Key to stopping the disease is detection. Recently, a means was developed by Dr. Epstein and two others, for earlier detection of the subtle eye changes that mark the disease of keratoconus. That method of early detection, published in the December 2012 issue of the Journal of Refractive Surgery, will hopefully accelerate the effort to eventually eradicate the disabling disease of keratoconus.

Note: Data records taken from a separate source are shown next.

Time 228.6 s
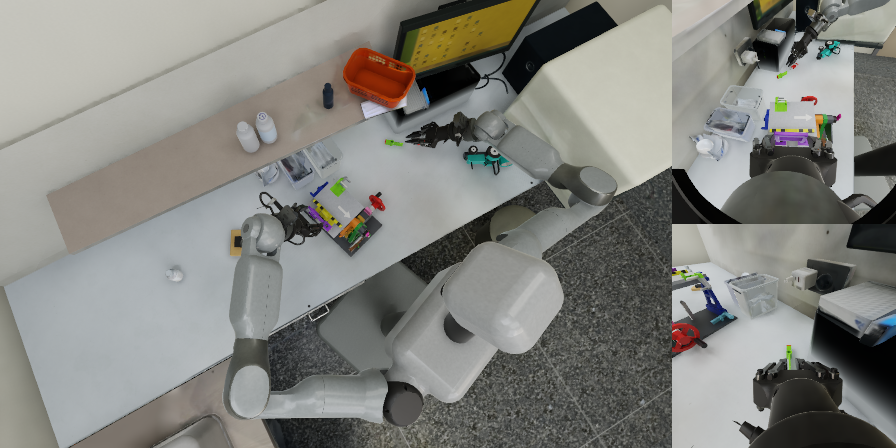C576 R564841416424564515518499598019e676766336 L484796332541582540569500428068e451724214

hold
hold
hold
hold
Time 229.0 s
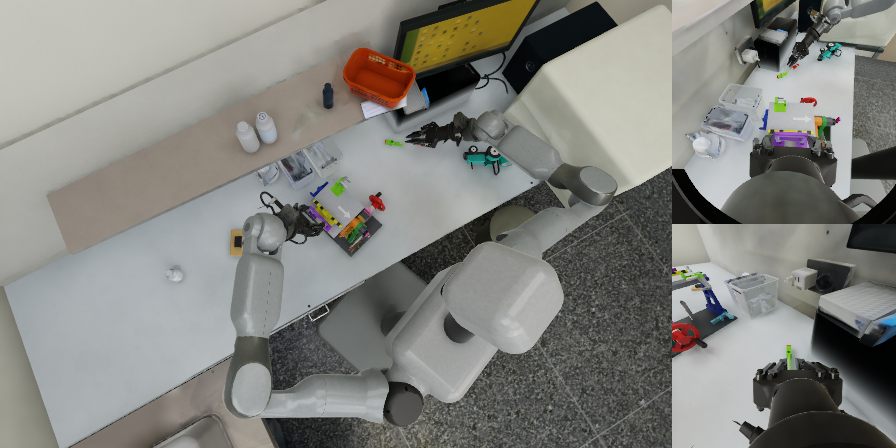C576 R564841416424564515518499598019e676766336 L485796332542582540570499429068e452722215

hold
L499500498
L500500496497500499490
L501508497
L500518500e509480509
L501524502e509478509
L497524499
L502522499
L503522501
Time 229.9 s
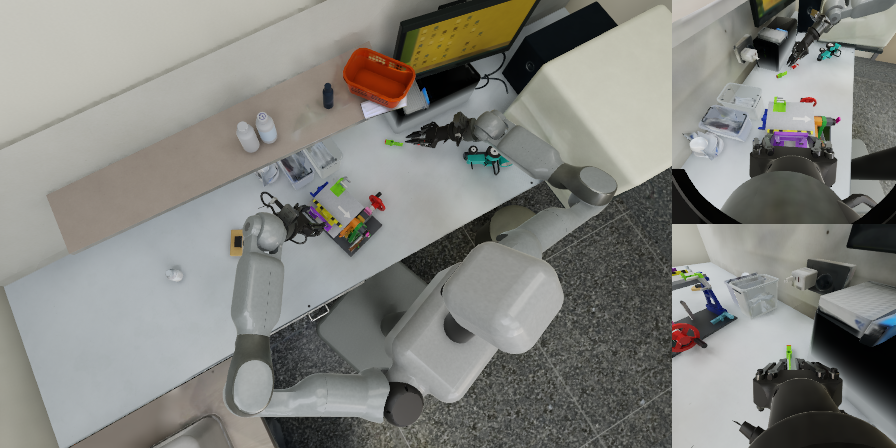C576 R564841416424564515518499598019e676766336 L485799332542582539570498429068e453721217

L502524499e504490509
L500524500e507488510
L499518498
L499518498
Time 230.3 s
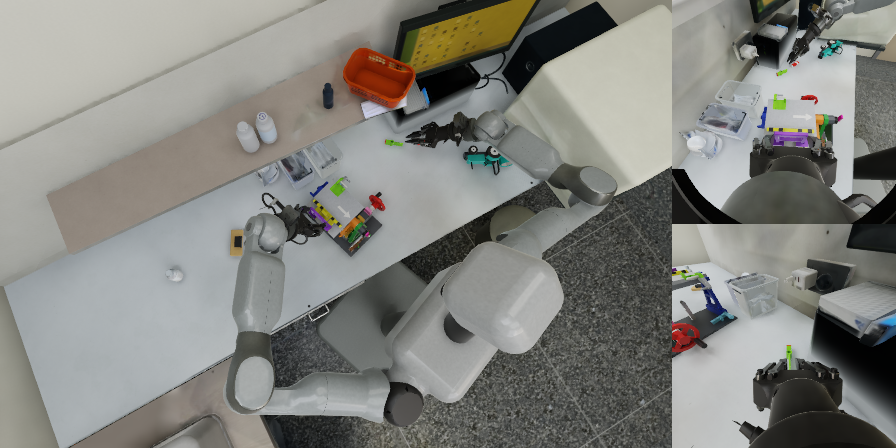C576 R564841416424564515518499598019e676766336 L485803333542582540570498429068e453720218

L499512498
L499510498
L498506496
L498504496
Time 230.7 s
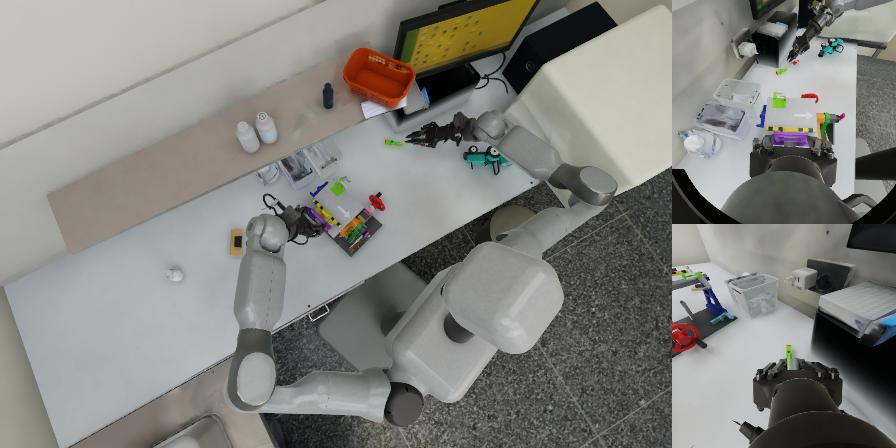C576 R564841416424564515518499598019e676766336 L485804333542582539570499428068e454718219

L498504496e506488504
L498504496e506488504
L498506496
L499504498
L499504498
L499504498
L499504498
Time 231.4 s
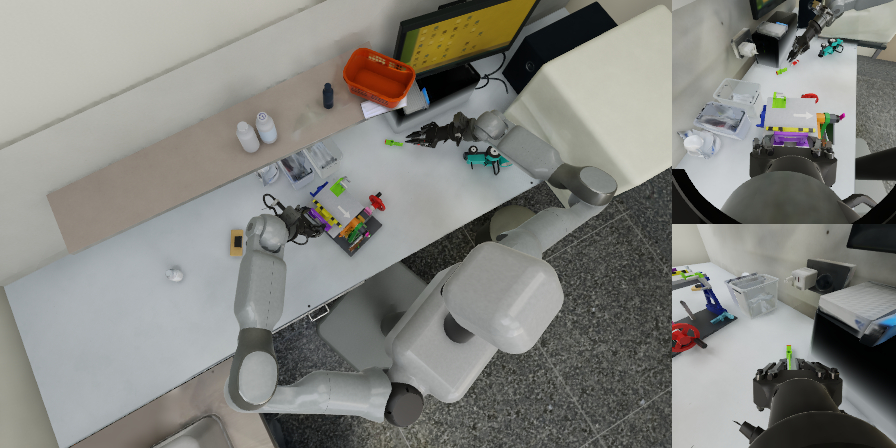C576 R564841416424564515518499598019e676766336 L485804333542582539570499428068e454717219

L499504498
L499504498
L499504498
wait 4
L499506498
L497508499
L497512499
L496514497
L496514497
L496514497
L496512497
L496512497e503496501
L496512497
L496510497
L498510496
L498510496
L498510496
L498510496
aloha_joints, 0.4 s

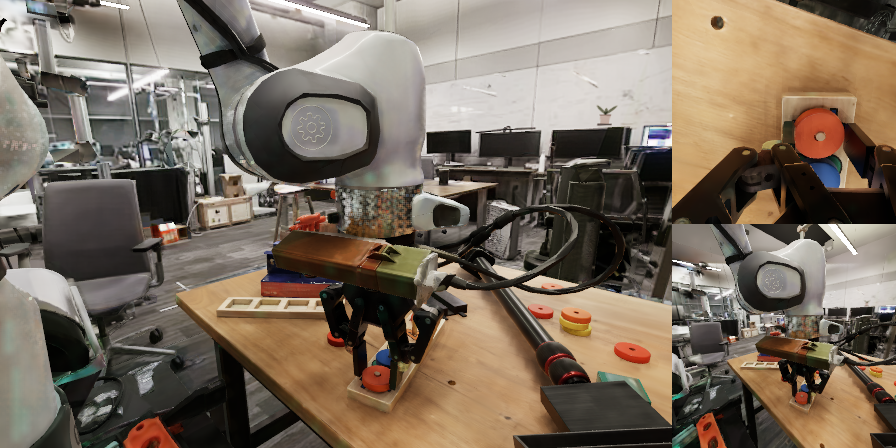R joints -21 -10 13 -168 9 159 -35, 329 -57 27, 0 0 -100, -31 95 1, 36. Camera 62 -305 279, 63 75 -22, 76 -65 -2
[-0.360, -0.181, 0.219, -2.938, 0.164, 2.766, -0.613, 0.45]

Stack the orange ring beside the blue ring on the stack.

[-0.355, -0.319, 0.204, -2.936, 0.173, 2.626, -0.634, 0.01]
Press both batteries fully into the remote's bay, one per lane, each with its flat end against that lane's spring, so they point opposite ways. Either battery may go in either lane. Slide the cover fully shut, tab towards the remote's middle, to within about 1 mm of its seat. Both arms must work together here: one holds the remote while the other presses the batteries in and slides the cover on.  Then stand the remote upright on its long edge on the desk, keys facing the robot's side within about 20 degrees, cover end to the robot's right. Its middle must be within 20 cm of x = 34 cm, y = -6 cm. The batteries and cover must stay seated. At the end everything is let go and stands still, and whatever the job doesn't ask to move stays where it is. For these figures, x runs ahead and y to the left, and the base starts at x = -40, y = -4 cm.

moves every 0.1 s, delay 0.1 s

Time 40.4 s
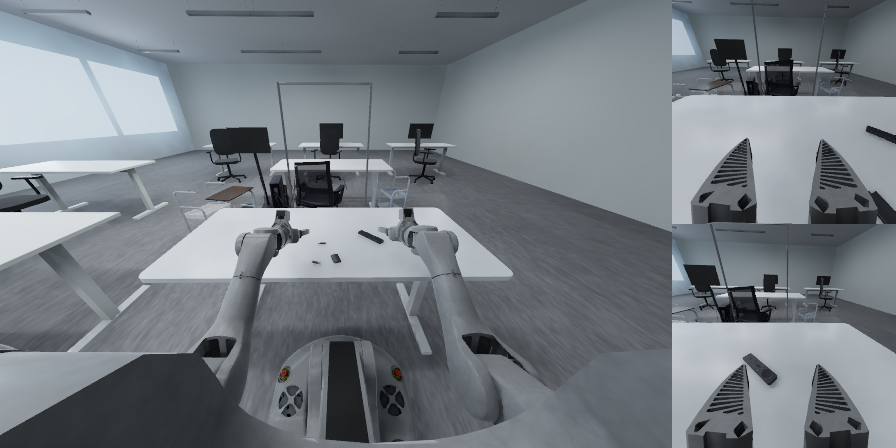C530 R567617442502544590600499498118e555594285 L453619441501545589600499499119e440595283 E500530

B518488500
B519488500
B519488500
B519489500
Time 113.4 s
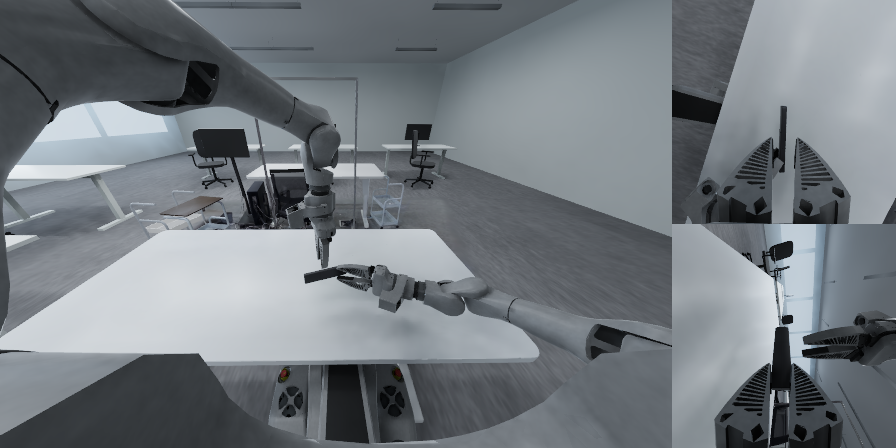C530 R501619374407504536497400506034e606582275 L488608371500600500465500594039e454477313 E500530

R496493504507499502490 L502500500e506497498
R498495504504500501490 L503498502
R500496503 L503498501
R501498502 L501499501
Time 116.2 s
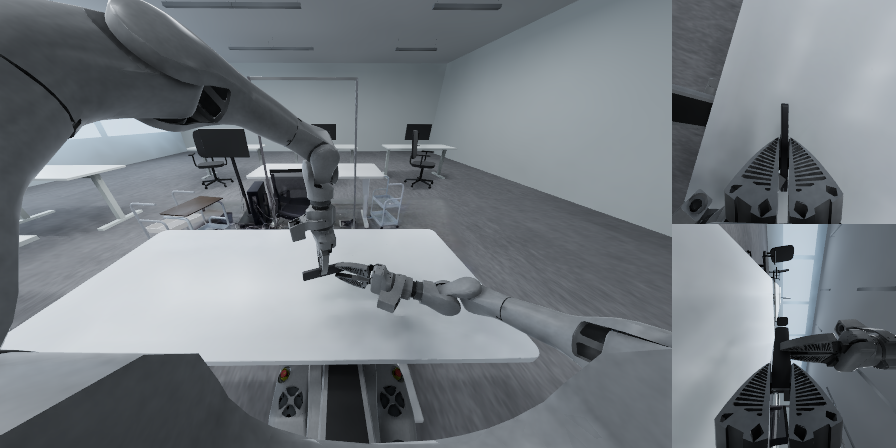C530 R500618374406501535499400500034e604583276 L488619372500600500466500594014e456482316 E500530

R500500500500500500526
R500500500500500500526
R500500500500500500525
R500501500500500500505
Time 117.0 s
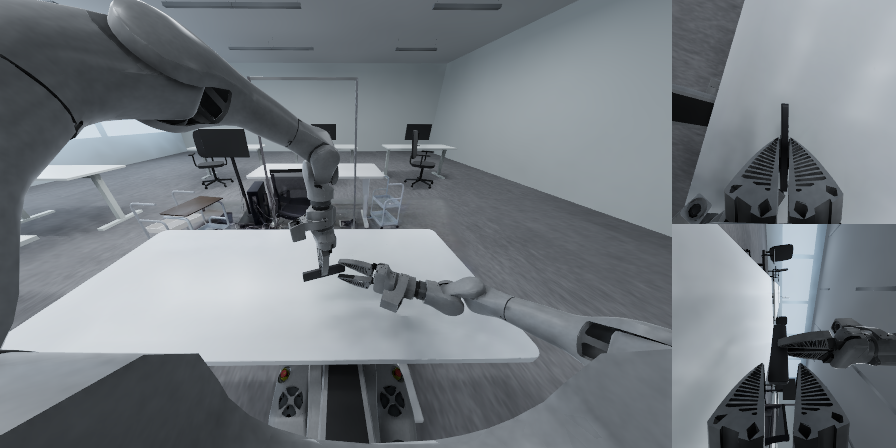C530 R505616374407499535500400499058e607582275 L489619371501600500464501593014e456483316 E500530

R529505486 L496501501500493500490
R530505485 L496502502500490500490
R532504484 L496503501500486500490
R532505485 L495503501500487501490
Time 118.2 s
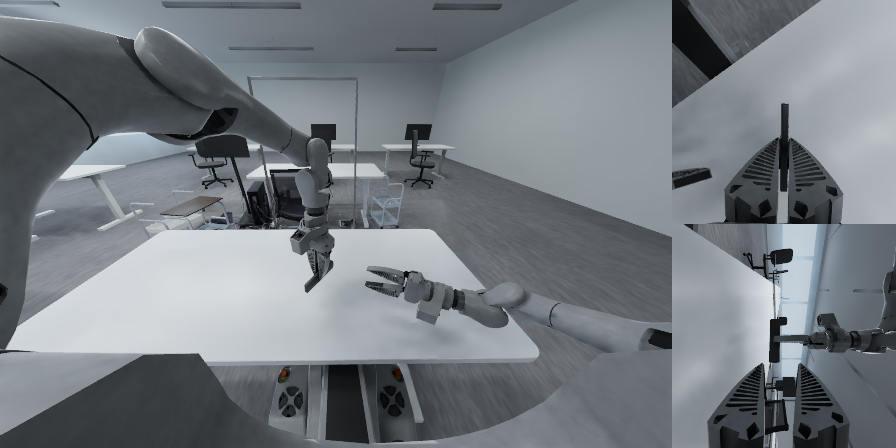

People who think they may be developing the disease of keratoconus should have a rapid and painless test called corneal mapping. More information on keratoconus can be found at www.ICanSee.com.
Contact:
Robert L. Epstein, MD
(815) 363-2020
This press release was issued through eReleases® Press Release Distribution. For more information, visit http://www.ereleases.com.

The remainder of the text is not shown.